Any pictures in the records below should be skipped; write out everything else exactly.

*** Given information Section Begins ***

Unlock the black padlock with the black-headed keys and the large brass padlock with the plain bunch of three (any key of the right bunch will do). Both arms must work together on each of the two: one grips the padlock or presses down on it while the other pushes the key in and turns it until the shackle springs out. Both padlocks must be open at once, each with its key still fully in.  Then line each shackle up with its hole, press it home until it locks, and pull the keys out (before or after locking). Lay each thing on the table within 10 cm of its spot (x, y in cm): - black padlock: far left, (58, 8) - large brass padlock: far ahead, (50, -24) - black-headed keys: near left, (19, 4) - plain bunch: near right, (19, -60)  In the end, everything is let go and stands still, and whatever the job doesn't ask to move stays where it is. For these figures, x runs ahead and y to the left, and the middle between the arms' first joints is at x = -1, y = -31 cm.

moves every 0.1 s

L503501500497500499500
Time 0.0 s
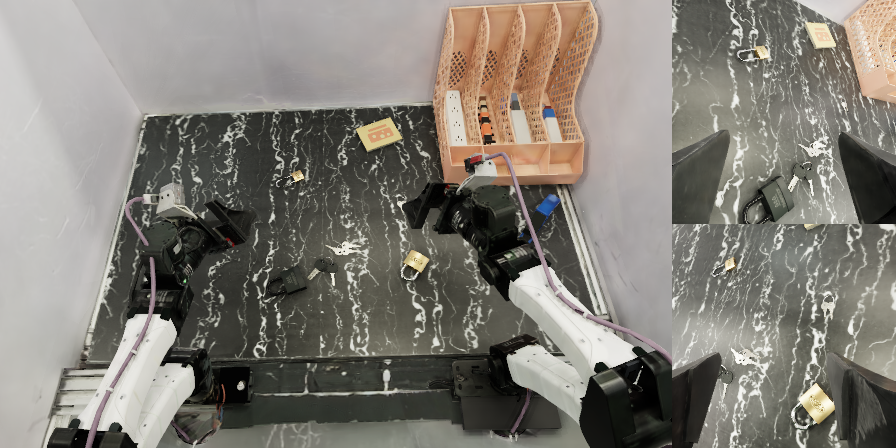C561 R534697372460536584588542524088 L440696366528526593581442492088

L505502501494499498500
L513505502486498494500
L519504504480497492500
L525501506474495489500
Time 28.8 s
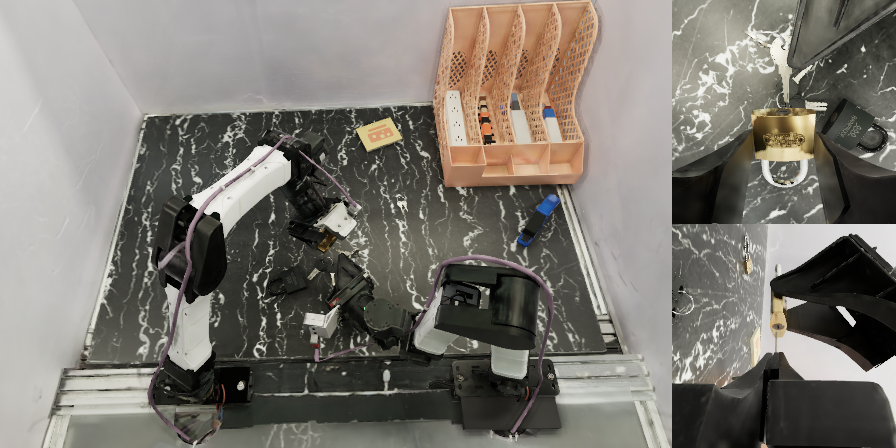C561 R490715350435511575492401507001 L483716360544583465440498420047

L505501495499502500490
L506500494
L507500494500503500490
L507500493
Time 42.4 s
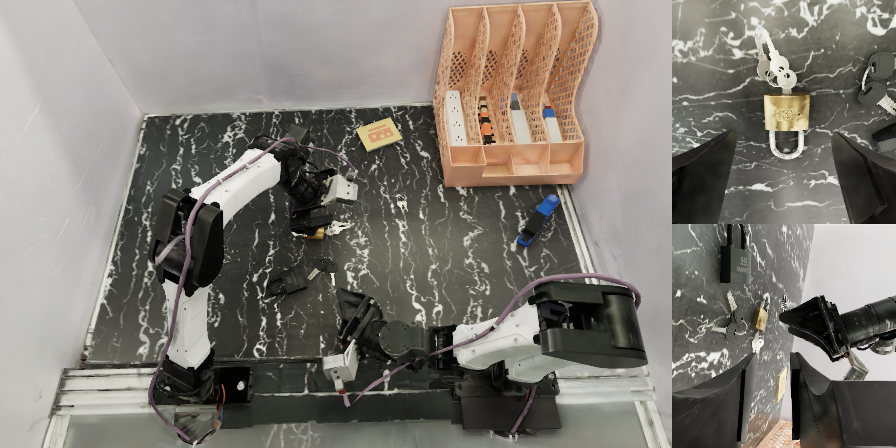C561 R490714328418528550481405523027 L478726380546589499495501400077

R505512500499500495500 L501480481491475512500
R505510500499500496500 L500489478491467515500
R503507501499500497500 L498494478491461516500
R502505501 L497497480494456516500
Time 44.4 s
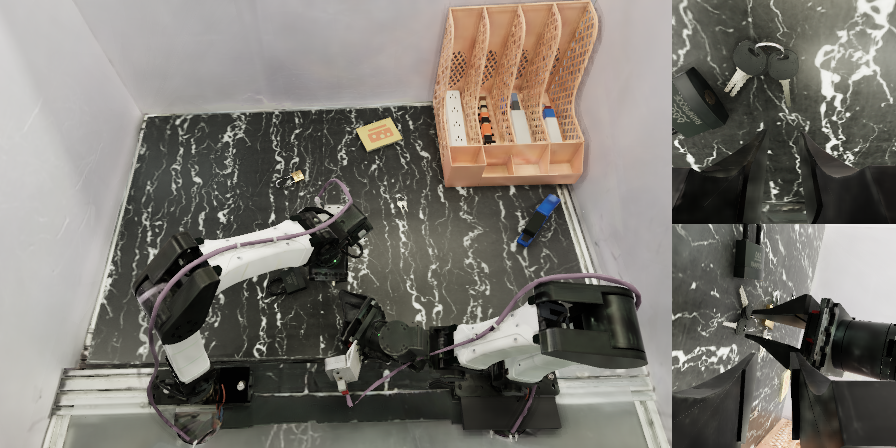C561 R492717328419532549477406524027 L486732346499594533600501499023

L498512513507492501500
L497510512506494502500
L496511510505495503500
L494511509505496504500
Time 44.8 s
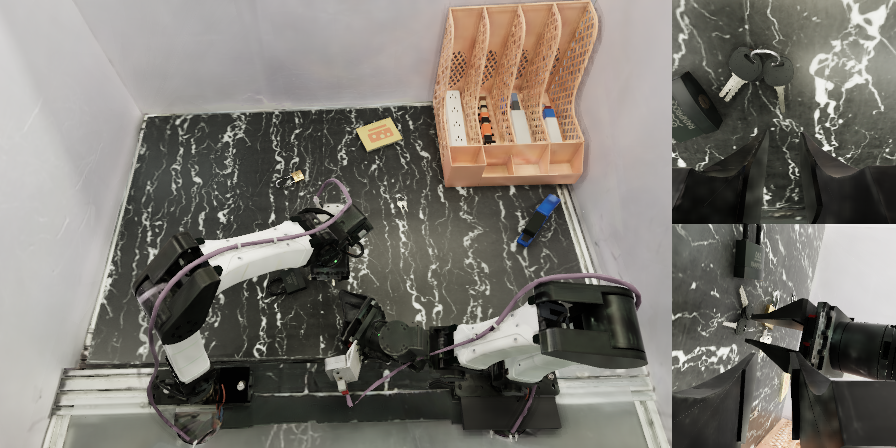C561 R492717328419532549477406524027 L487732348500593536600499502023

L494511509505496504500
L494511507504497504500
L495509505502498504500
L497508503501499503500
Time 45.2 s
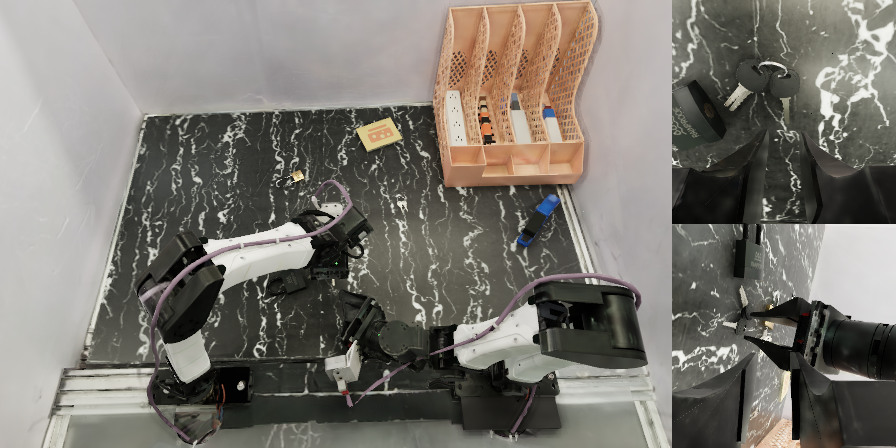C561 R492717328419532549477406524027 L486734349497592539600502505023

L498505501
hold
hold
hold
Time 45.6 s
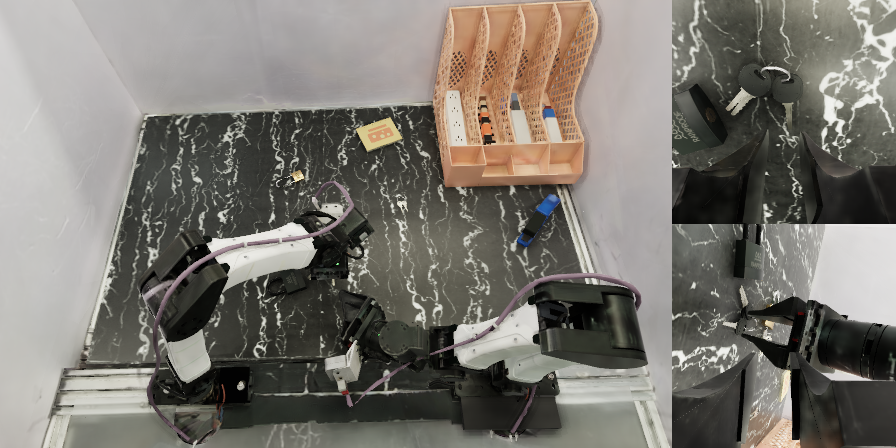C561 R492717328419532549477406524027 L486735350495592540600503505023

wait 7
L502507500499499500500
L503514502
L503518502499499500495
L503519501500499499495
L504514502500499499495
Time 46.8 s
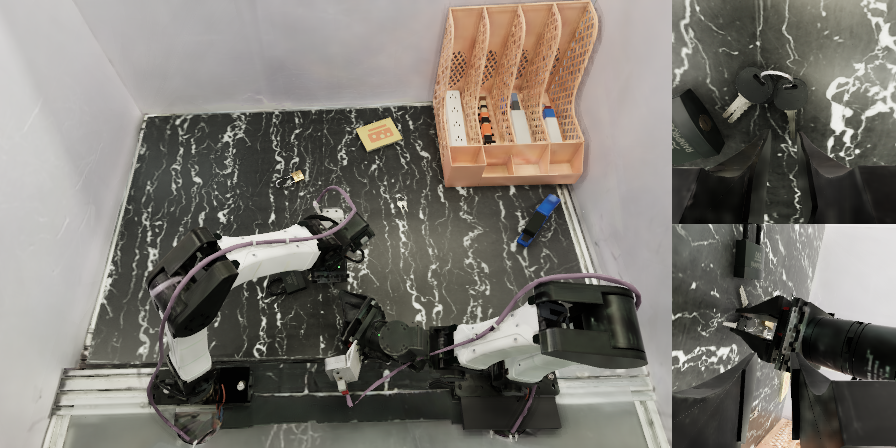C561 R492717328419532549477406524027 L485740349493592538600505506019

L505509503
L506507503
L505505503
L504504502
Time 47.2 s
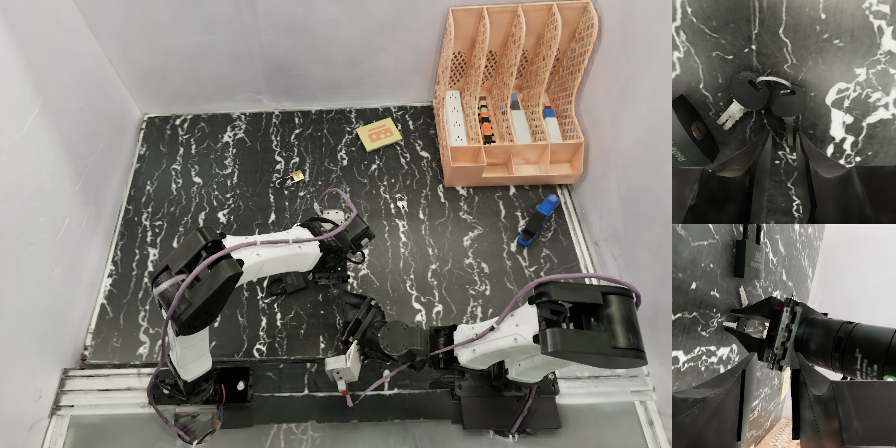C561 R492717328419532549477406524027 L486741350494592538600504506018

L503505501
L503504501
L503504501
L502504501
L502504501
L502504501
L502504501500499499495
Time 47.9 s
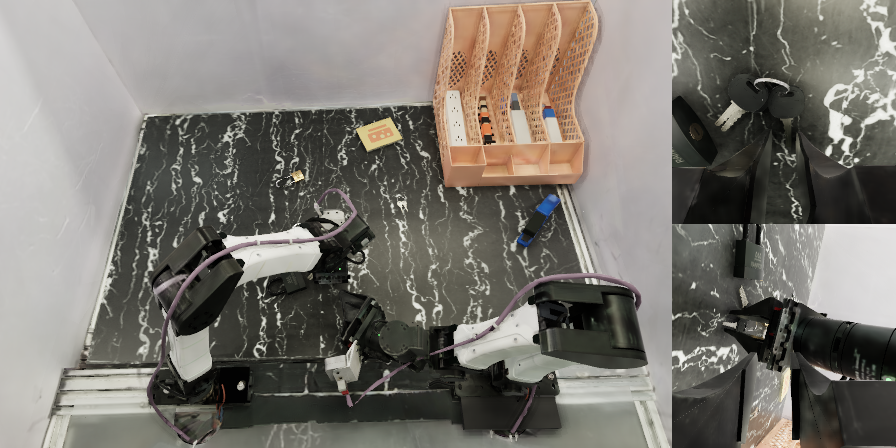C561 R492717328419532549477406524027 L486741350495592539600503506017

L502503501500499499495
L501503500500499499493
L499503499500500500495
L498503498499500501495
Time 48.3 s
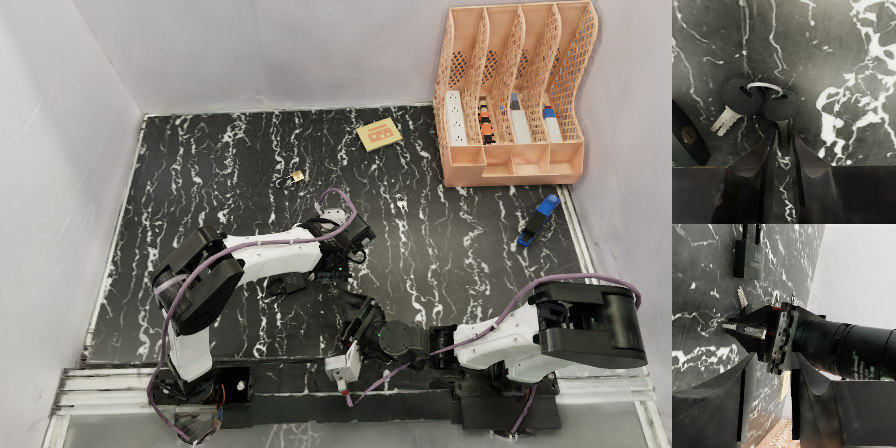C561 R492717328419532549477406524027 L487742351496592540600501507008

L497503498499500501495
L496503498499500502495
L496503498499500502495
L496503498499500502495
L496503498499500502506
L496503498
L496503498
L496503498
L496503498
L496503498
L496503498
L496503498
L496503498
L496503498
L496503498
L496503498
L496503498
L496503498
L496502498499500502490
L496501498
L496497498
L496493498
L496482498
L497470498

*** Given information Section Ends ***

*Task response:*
Unlock the black padlock with the black-headed keys and the large brass padlock with the plain bunch of three (any key of the right bunch will do). Both arms must work together on each of the two: one grips the padlock or presses down on it while the other pushes the key in and turns it until the shackle springs out. Both padlocks must be open at once, each with its key still fully in.  Then line each shackle up with its hole, press it home until it locks, and pull the keys out (before or after locking). Lay each thing on the table within 10 cm of its spot (x, y in cm): - black padlock: far left, (58, 8) - large brass padlock: far ahead, (50, -24) - black-headed keys: near left, (19, 4) - plain bunch: near right, (19, -60)  In the end, everything is let go and stands still, and whatever the job doesn't ask to move stays where it is. For these figures, x runs ahead and y to the left, and the middle between the arms' first joints is at x = -1, y = -31 cm.

moves every 0.1 s

L503501500497500499500
Time 0.0 s
C561 R534697372460536584588542524088 L440696366528526593581442492088

L505502501494499498500
L513505502486498494500
L519504504480497492500
L525501506474495489500
Time 28.8 s
C561 R490715350435511575492401507001 L483716360544583465440498420047

L505501495499502500490
L506500494
L507500494500503500490
L507500493
Time 42.4 s
C561 R490714328418528550481405523027 L478726380546589499495501400077

R505512500499500495500 L501480481491475512500
R505510500499500496500 L500489478491467515500
R503507501499500497500 L498494478491461516500
R502505501 L497497480494456516500
Time 44.4 s
C561 R492717328419532549477406524027 L486732346499594533600501499023

L498512513507492501500
L497510512506494502500
L496511510505495503500
L494511509505496504500
Time 44.8 s
C561 R492717328419532549477406524027 L487732348500593536600499502023

L494511509505496504500
L494511507504497504500
L495509505502498504500
L497508503501499503500
Time 45.2 s
C561 R492717328419532549477406524027 L486734349497592539600502505023

L498505501
hold
hold
hold
Time 45.6 s
C561 R492717328419532549477406524027 L486735350495592540600503505023

wait 7
L502507500499499500500
L503514502
L503518502499499500495
L503519501500499499495
L504514502500499499495
Time 46.8 s
C561 R492717328419532549477406524027 L485740349493592538600505506019

L505509503
L506507503
L505505503
L504504502
Time 47.2 s
C561 R492717328419532549477406524027 L486741350494592538600504506018

L503505501
L503504501
L503504501
L502504501
L502504501
L502504501
L502504501500499499495
Time 47.9 s
C561 R492717328419532549477406524027 L486741350495592539600503506017

L502503501500499499495
L501503500500499499493
L499503499500500500495
L498503498499500501495
Time 48.3 s
C561 R492717328419532549477406524027 L487742351496592540600501507008

L497503498499500501495
L496503498499500502495
L496503498499500502495
L496503498499500502495
L496503498499500502506
L496503498
L496503498
L496503498
L496503498
L496503498
L496503498
L496503498
L496503498
L496503498
L496503498
L496503498
L496503498
L496503498
L496502498499500502490
L496501498
L496497498
L496493498
L496482498
L497470498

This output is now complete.